ハインリッヒの法則は主に労働災害に焦点を当てていますが、バードの法則はより広範な事故やトラブルに適用されます。両者は重大事故の背後には多数の軽微な事象が存在するという点で共通しており、予防の重要性を強調しているといえるでしょう。
ハインリッヒの法則が活用できない理由
ハインリッヒの法則は、現場の安全文化が土台になって初めて効果を発揮します。しかし実際には、ヒヤリ・ハットの報告が進まず、報告されても改善に結び付かないといった問題もあります。なぜ現場で活用しきれないのか、理由を整理してみましょう。
「ヒヤリ・ハット」を報告しにくい風潮がある
現場でヒヤリ・ハットの報告が進まない主な理由として、報告者が責任を問われることへの不安や、報告しても評価されない文化が挙げられます。危ないと思った事象を報告しても、逆に叱責されたり「やっかいなメンバーだ」と評価を下げられたりしては、報告する意欲がなくなるでしょう。

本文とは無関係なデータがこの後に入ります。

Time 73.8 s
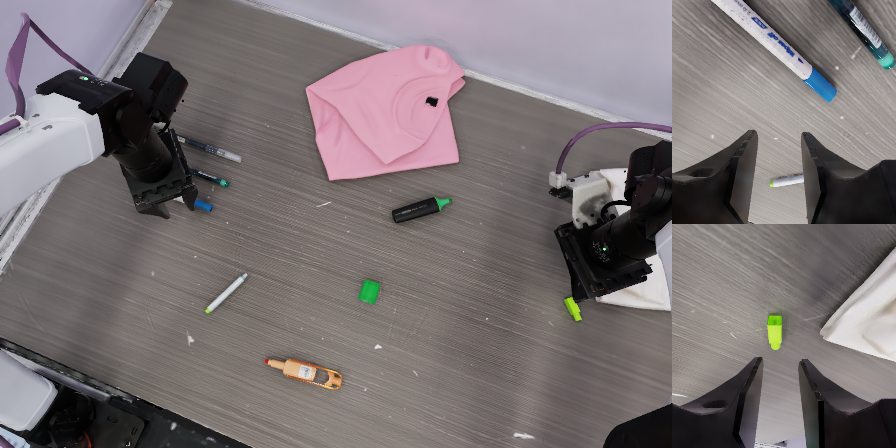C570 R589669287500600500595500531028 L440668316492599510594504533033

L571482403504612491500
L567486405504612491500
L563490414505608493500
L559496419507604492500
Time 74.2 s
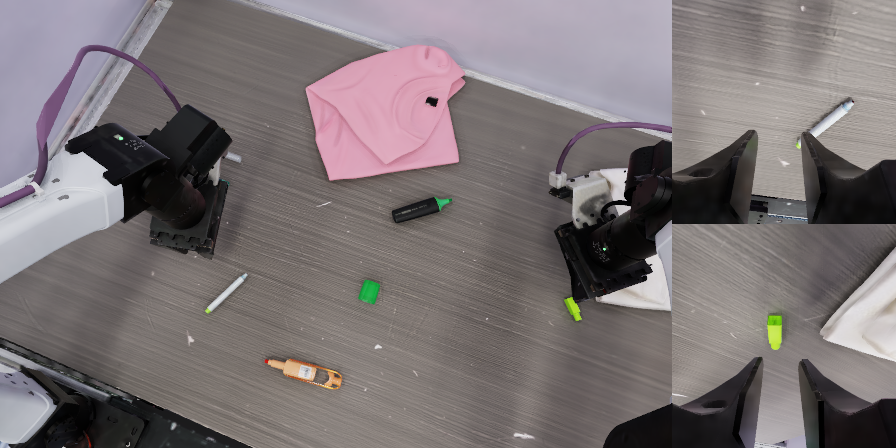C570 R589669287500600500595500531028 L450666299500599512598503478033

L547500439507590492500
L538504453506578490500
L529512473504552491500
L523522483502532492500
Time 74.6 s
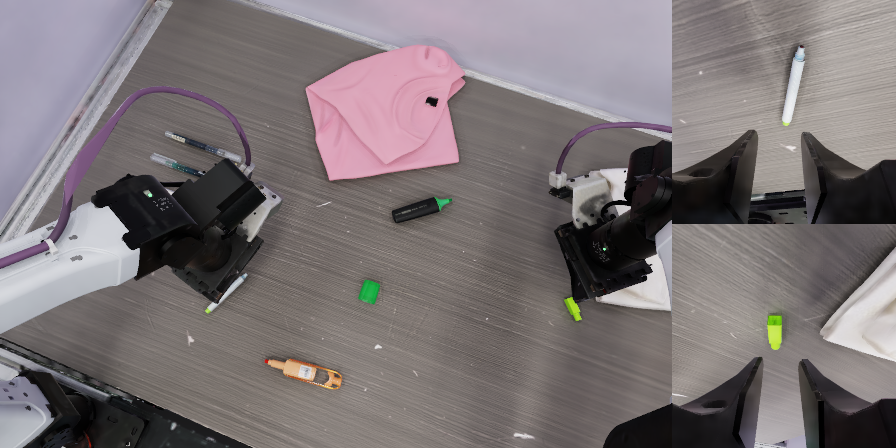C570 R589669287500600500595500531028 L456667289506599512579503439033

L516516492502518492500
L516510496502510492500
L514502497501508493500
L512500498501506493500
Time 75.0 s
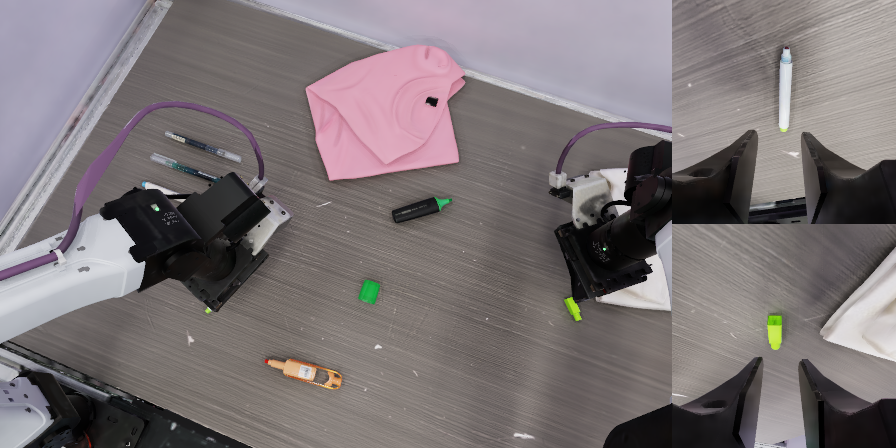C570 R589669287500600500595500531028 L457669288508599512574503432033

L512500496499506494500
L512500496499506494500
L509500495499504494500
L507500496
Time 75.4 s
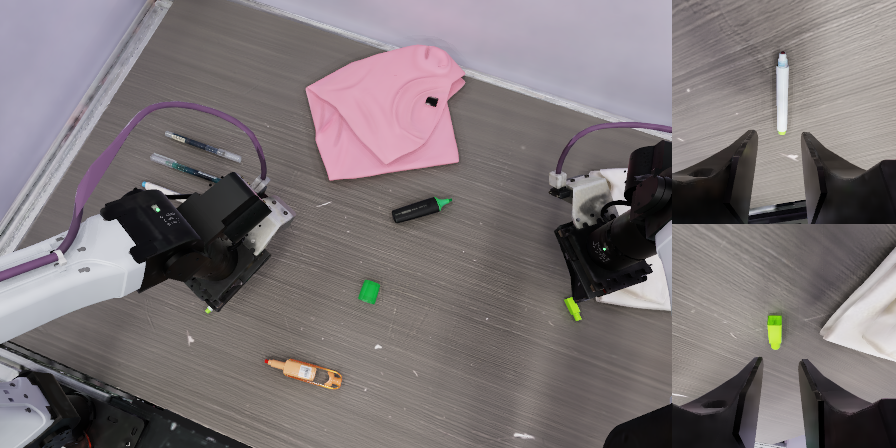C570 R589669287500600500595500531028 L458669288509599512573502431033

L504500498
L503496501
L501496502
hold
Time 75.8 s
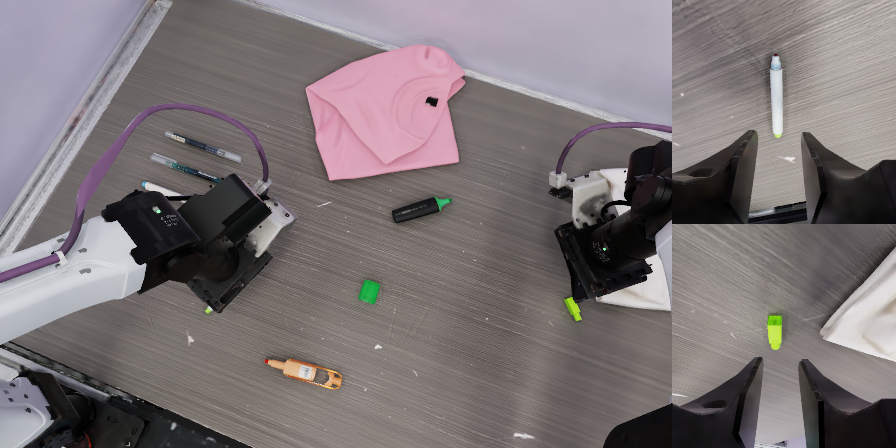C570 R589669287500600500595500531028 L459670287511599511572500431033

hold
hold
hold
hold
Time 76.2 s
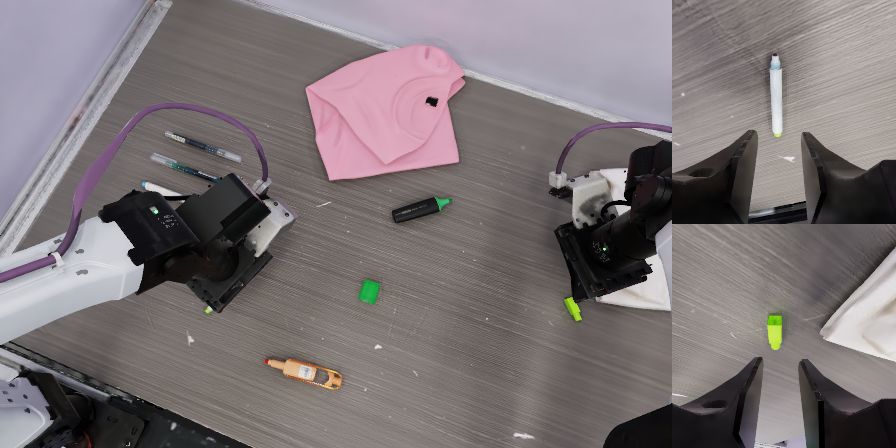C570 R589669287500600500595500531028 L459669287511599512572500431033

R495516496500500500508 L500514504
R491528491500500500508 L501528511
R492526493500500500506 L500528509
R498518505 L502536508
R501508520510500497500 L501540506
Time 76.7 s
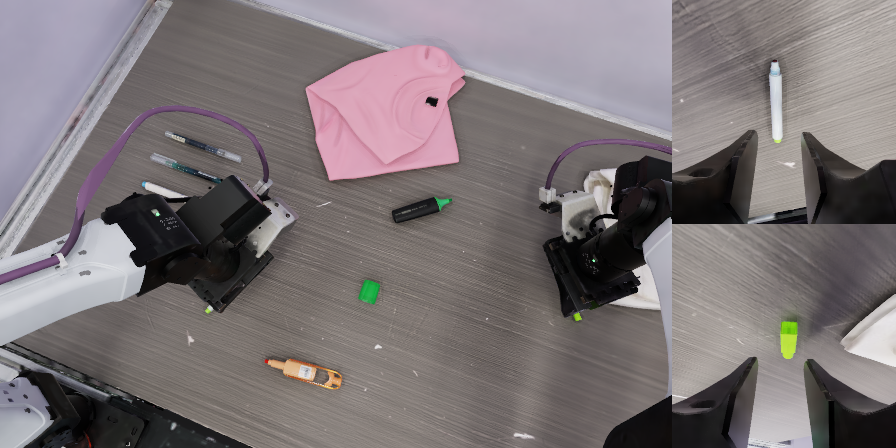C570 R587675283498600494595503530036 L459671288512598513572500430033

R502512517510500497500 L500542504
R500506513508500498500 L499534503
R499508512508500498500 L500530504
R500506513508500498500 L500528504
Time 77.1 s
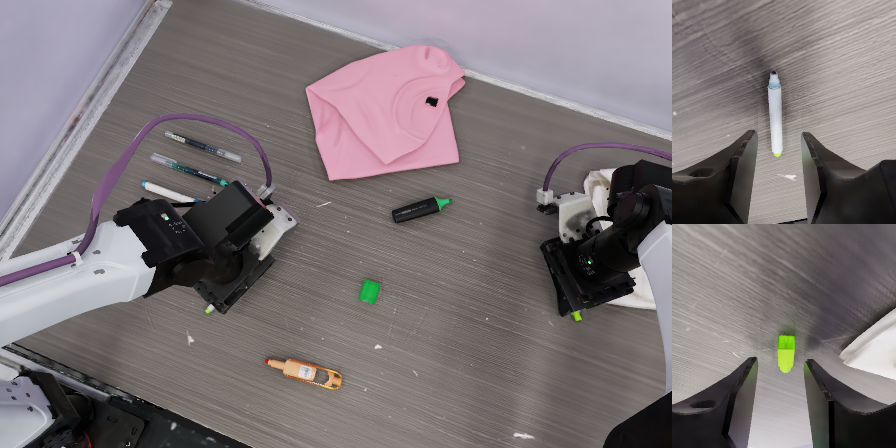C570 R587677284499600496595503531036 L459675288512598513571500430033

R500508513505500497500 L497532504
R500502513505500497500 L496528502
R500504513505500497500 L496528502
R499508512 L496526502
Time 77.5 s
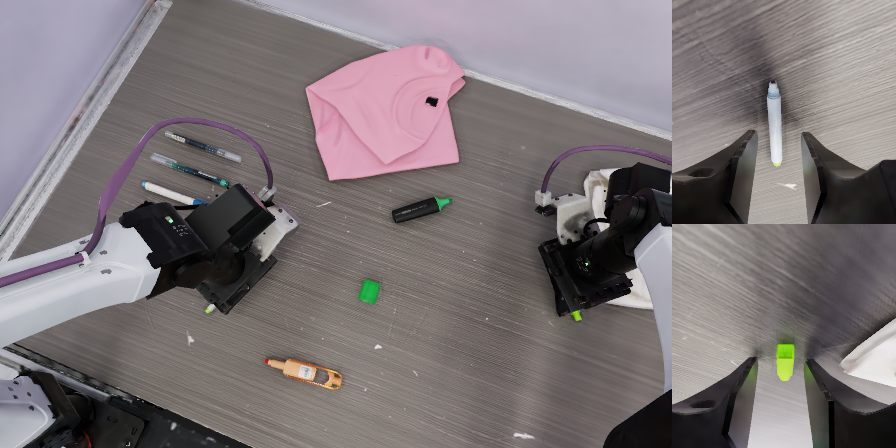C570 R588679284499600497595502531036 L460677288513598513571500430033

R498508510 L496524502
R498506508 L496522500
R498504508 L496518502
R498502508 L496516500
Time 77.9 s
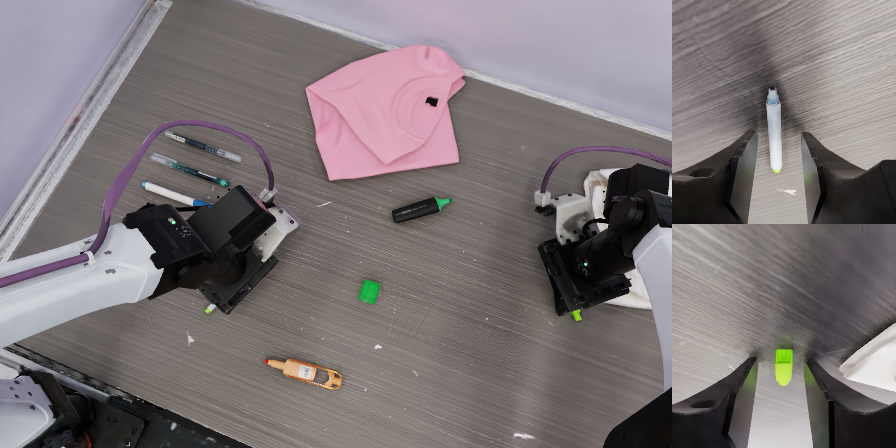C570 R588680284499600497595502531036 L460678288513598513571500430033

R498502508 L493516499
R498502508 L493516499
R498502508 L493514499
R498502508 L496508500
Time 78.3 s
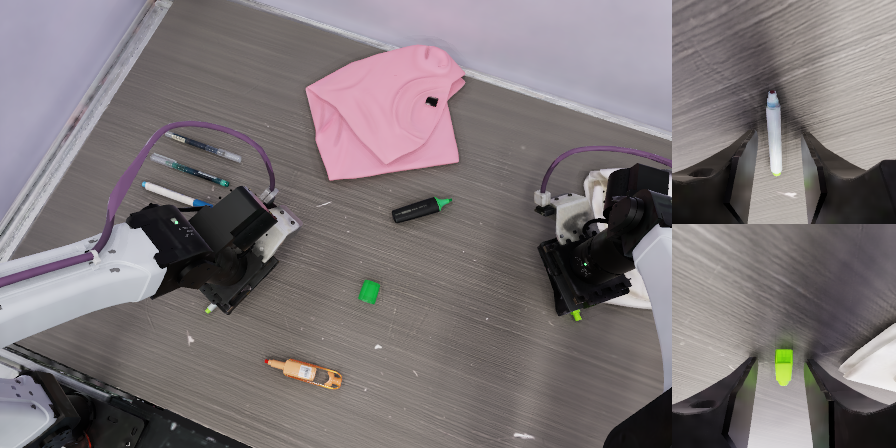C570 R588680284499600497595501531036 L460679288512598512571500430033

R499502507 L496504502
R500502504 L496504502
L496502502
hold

組織内で心理的安全性が欠如している状態が、ヒヤリ・ハットの共有を阻害しているといえます。これでは労働災害や重大なミスの防止に、ハインリッヒの法則を活用できません。また、報告の手続きが煩雑で報告しにくいという問題も考えられます。
報告されても改善に生かされない
ハインリッヒの法則を生かせていない現場の特徴に、ヒヤリ・ハットが報告されても、適切な分析や対策が講じられないという点が挙げられます。業務の中で感じた「危ない」という事象の報告が軽視されれば、同様の事象が繰り返されるリスクが高まります。結果として軽微な事故を引き起こし、重大な事故につながりかねません。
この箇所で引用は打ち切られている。